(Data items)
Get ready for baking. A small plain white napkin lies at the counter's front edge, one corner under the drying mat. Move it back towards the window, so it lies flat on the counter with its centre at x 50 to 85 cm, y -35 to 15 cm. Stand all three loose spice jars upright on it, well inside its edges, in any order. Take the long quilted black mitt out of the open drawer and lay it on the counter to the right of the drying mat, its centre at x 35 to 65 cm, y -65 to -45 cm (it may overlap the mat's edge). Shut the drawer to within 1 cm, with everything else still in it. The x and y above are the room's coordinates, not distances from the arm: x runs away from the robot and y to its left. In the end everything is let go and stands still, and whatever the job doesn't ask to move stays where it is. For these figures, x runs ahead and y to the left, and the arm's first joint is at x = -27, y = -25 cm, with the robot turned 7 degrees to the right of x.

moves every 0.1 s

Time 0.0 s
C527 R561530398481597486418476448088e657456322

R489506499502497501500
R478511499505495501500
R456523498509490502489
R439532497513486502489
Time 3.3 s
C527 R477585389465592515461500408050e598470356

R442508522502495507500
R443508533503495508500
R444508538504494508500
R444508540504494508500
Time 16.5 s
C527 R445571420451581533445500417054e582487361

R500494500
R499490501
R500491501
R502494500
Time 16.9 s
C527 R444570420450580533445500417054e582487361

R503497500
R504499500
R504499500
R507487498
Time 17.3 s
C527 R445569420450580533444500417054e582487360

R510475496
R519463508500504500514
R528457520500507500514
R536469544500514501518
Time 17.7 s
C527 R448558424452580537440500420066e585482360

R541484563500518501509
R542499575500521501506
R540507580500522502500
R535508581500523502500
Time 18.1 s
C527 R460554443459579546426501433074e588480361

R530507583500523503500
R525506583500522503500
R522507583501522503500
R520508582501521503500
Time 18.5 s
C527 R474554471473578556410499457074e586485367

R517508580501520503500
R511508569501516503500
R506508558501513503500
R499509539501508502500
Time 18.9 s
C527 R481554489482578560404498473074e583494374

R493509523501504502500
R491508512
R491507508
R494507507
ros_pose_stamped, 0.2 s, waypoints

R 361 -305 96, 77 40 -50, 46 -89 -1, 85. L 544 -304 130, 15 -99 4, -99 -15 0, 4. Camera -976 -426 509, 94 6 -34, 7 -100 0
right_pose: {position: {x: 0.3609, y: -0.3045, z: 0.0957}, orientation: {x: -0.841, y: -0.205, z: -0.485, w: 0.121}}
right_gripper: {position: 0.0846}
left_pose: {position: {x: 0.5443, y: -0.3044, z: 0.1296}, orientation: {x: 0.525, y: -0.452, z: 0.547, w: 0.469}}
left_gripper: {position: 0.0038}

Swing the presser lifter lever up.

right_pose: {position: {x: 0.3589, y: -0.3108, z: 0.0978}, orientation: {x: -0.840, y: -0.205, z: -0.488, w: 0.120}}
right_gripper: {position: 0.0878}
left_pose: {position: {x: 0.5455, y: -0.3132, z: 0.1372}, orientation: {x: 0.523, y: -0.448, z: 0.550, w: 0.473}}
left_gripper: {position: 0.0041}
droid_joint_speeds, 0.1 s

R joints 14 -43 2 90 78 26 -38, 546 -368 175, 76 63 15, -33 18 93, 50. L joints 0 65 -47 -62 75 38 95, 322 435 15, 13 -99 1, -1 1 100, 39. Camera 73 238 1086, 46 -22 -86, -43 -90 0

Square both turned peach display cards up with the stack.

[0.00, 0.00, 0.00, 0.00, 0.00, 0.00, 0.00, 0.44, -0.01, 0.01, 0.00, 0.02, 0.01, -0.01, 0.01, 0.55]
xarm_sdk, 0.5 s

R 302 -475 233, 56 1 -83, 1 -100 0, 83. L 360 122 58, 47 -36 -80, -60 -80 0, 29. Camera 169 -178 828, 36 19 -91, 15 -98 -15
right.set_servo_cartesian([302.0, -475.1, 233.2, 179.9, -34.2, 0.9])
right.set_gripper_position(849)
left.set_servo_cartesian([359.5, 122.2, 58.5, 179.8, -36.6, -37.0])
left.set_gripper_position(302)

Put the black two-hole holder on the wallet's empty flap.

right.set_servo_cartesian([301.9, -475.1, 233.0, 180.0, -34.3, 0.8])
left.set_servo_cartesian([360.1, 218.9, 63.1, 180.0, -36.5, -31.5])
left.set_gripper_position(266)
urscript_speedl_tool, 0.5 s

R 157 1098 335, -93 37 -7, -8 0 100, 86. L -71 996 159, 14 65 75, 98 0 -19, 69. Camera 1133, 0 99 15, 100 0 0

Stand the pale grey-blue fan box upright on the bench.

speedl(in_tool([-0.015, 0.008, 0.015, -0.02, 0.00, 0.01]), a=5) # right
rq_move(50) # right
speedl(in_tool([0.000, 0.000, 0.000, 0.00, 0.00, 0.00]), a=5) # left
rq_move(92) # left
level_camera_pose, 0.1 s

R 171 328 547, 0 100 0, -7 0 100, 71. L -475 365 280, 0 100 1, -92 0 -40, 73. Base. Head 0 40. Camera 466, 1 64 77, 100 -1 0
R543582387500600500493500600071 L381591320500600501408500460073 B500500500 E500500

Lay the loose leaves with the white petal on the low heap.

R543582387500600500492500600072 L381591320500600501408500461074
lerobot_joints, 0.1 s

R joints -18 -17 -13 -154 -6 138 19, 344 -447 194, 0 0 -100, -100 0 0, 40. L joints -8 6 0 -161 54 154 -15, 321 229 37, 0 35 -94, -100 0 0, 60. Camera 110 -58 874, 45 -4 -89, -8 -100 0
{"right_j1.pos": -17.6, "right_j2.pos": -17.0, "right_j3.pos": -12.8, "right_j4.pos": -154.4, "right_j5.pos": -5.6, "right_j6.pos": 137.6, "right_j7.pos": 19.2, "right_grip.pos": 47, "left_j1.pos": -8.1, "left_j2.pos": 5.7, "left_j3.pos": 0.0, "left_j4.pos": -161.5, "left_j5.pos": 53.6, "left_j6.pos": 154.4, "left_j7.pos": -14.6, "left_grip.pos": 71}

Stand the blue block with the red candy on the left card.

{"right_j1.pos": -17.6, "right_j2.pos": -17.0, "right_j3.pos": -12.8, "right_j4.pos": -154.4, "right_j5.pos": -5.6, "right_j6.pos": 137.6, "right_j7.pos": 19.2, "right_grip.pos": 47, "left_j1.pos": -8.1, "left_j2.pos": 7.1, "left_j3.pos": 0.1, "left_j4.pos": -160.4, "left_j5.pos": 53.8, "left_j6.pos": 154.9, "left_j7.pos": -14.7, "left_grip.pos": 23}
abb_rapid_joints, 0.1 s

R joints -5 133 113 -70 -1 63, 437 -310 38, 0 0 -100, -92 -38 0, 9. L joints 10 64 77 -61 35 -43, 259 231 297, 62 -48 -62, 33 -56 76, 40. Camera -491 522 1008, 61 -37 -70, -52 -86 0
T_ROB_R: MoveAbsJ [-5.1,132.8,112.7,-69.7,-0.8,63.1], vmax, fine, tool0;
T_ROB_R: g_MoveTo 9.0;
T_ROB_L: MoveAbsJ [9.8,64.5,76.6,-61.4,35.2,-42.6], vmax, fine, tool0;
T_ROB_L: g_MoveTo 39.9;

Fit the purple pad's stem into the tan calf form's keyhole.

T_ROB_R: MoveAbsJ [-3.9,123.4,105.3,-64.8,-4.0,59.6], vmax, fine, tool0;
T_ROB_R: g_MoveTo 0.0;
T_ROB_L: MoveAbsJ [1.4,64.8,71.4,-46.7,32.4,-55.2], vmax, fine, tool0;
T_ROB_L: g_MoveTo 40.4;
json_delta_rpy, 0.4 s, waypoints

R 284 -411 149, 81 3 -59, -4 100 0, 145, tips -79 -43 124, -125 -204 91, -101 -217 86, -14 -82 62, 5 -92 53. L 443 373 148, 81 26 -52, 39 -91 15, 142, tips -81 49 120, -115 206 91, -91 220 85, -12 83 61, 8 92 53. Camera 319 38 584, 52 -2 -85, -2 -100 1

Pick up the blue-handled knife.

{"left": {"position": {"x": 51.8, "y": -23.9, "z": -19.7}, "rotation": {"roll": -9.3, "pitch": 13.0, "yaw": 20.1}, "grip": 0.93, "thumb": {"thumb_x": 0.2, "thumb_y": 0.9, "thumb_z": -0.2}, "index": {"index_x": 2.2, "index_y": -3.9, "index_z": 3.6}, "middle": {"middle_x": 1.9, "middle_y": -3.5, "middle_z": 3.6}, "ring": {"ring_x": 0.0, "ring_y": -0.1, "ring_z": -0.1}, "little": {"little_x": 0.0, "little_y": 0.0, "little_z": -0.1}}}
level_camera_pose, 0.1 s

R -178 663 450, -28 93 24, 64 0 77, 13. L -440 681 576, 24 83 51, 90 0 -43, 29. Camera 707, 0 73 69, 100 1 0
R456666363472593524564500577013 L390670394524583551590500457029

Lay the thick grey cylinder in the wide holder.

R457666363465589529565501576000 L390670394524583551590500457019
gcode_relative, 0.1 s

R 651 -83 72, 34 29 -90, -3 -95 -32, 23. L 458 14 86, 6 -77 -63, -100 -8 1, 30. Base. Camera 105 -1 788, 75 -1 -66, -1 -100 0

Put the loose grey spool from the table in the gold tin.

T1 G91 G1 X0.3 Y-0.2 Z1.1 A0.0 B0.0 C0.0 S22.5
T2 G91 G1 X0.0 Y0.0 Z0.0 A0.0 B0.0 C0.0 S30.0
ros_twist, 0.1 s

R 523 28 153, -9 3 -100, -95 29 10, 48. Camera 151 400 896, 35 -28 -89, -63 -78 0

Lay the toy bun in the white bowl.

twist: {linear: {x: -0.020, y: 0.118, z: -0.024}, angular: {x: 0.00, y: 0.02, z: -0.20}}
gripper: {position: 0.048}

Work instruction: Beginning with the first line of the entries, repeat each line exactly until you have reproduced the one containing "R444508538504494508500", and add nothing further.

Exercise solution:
Get ready for baking. A small plain white napkin lies at the counter's front edge, one corner under the drying mat. Move it back towards the window, so it lies flat on the counter with its centre at x 50 to 85 cm, y -35 to 15 cm. Stand all three loose spice jars upright on it, well inside its edges, in any order. Take the long quilted black mitt out of the open drawer and lay it on the counter to the right of the drying mat, its centre at x 35 to 65 cm, y -65 to -45 cm (it may overlap the mat's edge). Shut the drawer to within 1 cm, with everything else still in it. The x and y above are the room's coordinates, not distances from the arm: x runs away from the robot and y to its left. In the end everything is let go and stands still, and whatever the job doesn't ask to move stays where it is. For these figures, x runs ahead and y to the left, and the arm's first joint is at x = -27, y = -25 cm, with the robot turned 7 degrees to the right of x.

moves every 0.1 s

Time 0.0 s
C527 R561530398481597486418476448088e657456322

R489506499502497501500
R478511499505495501500
R456523498509490502489
R439532497513486502489
Time 3.3 s
C527 R477585389465592515461500408050e598470356

R442508522502495507500
R443508533503495508500
R444508538504494508500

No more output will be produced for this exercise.